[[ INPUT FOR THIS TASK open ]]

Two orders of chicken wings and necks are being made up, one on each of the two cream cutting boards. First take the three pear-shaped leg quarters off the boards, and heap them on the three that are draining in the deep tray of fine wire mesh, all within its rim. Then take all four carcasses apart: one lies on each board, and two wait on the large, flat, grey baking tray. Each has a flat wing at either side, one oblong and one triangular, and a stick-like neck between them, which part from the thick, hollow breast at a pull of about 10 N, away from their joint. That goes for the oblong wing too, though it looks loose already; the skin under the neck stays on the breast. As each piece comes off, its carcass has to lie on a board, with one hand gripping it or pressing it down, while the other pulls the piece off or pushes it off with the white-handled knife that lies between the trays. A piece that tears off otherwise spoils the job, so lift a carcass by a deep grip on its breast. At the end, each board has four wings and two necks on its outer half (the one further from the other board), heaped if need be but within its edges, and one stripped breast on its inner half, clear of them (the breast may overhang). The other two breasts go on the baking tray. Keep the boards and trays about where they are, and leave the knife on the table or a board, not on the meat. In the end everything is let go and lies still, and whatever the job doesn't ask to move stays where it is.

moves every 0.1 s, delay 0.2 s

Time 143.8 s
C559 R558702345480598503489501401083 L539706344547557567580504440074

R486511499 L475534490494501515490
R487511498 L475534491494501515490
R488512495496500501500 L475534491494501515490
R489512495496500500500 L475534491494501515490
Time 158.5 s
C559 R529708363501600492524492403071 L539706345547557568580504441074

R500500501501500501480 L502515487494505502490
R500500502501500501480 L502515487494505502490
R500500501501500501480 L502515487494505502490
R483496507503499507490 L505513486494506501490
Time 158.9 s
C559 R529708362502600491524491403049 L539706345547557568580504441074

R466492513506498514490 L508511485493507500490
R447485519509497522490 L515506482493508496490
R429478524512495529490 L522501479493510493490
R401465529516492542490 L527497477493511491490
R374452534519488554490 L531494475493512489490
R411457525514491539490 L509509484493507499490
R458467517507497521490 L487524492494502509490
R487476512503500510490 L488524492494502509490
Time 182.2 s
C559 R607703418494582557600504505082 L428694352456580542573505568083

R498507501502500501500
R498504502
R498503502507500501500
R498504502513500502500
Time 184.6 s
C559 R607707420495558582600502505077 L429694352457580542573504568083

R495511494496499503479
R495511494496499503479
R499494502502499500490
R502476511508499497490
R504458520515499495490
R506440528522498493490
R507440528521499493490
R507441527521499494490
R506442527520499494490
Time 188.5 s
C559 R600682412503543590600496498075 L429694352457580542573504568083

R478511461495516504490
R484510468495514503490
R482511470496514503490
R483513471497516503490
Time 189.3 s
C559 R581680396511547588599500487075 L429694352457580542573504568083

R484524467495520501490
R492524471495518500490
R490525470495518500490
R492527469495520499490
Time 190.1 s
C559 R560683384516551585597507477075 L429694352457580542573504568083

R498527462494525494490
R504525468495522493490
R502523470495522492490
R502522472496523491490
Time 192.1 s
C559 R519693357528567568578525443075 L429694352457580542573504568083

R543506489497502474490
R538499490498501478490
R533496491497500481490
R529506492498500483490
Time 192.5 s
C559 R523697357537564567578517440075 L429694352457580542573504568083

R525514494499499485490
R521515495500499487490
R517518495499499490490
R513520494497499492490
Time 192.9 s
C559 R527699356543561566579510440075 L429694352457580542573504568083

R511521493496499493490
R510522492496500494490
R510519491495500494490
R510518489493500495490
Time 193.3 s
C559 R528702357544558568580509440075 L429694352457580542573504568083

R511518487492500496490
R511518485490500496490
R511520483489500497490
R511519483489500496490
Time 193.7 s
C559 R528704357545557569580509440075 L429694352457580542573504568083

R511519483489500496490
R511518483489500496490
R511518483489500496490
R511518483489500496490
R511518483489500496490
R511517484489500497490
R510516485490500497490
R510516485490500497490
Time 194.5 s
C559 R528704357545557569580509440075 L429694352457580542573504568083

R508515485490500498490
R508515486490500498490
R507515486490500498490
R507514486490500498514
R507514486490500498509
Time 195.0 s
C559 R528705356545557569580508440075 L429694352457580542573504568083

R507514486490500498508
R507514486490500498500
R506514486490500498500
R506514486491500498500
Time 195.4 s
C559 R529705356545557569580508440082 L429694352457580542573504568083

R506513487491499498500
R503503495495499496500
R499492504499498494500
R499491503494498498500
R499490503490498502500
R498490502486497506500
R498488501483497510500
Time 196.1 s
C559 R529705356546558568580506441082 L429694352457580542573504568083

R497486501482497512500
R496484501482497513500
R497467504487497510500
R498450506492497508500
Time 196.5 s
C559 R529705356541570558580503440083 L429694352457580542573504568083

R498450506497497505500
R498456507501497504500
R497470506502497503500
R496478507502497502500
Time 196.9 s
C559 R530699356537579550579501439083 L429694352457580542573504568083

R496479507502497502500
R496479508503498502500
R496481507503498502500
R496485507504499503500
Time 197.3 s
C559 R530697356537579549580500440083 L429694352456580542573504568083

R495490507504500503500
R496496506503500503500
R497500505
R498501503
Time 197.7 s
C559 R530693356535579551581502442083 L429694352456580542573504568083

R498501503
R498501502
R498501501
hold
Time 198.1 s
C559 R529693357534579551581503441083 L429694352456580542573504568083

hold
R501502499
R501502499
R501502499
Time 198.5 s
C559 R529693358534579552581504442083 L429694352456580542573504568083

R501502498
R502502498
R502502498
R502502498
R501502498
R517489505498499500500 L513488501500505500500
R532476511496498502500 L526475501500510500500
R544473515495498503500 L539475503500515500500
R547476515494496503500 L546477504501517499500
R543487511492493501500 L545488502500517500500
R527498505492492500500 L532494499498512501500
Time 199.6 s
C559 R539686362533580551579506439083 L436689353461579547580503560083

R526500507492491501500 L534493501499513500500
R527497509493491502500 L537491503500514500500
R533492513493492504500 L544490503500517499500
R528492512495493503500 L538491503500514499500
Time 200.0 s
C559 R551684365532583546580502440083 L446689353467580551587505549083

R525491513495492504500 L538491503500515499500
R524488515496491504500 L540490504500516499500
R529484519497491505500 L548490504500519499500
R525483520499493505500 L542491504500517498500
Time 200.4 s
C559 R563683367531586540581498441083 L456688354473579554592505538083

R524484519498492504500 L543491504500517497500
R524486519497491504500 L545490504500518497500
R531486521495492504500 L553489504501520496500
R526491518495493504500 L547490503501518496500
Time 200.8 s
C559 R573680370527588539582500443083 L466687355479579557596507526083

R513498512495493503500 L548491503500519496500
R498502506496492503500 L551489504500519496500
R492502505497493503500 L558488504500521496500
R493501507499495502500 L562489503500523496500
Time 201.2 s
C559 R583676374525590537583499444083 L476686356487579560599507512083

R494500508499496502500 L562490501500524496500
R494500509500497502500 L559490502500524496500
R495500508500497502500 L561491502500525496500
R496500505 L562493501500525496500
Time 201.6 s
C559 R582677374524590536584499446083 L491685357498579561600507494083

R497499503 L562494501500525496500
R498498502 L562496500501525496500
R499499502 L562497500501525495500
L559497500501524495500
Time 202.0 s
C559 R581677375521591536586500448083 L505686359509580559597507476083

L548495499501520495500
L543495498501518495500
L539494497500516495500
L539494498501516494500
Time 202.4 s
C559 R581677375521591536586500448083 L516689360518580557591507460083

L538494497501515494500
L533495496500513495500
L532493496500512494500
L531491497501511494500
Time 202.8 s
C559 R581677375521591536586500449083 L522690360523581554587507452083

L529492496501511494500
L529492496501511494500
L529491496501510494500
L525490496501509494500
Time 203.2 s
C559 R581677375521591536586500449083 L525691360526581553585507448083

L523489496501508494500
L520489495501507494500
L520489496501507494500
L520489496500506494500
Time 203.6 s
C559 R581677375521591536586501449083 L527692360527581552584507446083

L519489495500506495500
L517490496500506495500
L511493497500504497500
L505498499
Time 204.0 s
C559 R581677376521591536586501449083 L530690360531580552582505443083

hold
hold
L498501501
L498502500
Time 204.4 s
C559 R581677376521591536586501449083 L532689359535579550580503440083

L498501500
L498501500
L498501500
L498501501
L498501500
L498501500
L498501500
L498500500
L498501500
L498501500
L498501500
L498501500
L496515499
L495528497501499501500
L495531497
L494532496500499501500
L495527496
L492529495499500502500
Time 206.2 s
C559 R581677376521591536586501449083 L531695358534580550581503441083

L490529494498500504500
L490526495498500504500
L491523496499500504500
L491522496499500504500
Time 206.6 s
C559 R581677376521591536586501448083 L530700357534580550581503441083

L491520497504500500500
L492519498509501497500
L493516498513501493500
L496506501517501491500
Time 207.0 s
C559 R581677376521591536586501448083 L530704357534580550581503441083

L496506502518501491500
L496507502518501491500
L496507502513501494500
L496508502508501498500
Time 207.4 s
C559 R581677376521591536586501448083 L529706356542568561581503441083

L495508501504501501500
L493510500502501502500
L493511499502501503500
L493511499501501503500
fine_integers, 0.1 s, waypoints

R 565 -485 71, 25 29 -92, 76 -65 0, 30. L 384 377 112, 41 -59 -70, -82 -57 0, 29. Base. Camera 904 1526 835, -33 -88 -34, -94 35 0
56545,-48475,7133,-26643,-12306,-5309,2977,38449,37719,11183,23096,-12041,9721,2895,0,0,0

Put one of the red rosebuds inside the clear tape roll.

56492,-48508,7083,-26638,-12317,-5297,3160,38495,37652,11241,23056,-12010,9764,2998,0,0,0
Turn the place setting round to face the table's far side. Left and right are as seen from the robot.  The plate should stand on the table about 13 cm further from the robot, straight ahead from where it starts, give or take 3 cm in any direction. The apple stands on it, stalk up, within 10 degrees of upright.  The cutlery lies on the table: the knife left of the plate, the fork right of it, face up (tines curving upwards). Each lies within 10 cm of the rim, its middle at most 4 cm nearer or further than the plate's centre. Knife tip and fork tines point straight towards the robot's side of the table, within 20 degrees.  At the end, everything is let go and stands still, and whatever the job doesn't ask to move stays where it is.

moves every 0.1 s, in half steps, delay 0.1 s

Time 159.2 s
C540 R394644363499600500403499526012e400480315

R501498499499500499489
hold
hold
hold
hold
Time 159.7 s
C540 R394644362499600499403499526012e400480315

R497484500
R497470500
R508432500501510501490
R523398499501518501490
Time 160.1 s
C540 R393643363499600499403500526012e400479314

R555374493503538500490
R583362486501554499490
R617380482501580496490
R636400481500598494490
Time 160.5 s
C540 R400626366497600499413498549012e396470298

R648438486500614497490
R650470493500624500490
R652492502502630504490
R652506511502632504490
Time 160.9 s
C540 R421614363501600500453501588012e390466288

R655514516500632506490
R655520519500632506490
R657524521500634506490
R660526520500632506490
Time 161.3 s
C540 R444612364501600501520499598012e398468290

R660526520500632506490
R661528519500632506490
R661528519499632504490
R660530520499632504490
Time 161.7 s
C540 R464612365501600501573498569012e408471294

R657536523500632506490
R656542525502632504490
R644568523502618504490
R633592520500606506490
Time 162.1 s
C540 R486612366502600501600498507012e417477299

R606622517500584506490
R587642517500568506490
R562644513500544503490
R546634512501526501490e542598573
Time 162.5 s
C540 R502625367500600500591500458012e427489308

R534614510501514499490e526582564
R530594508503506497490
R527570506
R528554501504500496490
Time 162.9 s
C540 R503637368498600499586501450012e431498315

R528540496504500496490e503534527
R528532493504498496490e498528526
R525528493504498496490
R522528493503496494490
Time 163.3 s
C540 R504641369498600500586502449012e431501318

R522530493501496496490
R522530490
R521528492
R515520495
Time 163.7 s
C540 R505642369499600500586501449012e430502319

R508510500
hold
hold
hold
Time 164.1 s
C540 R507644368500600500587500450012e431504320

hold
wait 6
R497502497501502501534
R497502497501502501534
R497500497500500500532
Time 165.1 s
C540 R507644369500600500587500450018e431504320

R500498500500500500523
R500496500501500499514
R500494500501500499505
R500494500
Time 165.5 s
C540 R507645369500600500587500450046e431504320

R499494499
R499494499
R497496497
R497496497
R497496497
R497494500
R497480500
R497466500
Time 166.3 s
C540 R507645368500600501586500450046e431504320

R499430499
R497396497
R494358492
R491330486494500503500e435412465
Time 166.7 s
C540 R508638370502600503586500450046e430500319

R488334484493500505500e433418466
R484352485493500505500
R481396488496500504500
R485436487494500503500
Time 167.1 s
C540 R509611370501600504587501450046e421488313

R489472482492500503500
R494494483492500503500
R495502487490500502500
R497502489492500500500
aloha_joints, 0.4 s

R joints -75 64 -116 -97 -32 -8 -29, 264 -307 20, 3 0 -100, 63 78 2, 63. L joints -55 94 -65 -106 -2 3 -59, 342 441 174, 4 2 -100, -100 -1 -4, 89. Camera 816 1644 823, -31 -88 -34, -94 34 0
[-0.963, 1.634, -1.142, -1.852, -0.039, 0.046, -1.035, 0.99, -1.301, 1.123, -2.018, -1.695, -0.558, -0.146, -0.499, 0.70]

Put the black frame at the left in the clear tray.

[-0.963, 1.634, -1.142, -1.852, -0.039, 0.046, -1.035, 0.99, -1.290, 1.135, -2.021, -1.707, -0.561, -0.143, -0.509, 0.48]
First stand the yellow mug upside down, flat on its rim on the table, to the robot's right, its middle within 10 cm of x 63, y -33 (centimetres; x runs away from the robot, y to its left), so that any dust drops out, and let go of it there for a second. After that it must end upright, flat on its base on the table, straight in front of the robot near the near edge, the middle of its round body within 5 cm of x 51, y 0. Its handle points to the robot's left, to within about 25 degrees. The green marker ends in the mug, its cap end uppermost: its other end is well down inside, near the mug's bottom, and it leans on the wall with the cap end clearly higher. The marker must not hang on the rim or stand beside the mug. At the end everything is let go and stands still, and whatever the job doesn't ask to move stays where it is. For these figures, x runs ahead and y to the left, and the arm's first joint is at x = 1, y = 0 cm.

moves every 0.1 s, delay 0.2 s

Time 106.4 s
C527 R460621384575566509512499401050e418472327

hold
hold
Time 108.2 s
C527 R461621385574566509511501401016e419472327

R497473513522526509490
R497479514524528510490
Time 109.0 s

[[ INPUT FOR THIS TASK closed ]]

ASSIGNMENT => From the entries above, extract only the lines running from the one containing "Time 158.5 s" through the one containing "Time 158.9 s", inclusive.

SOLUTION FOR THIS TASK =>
Time 158.5 s
C559 R529708363501600492524492403071 L539706345547557568580504441074

R500500501501500501480 L502515487494505502490
R500500502501500501480 L502515487494505502490
R500500501501500501480 L502515487494505502490
R483496507503499507490 L505513486494506501490
Time 158.9 s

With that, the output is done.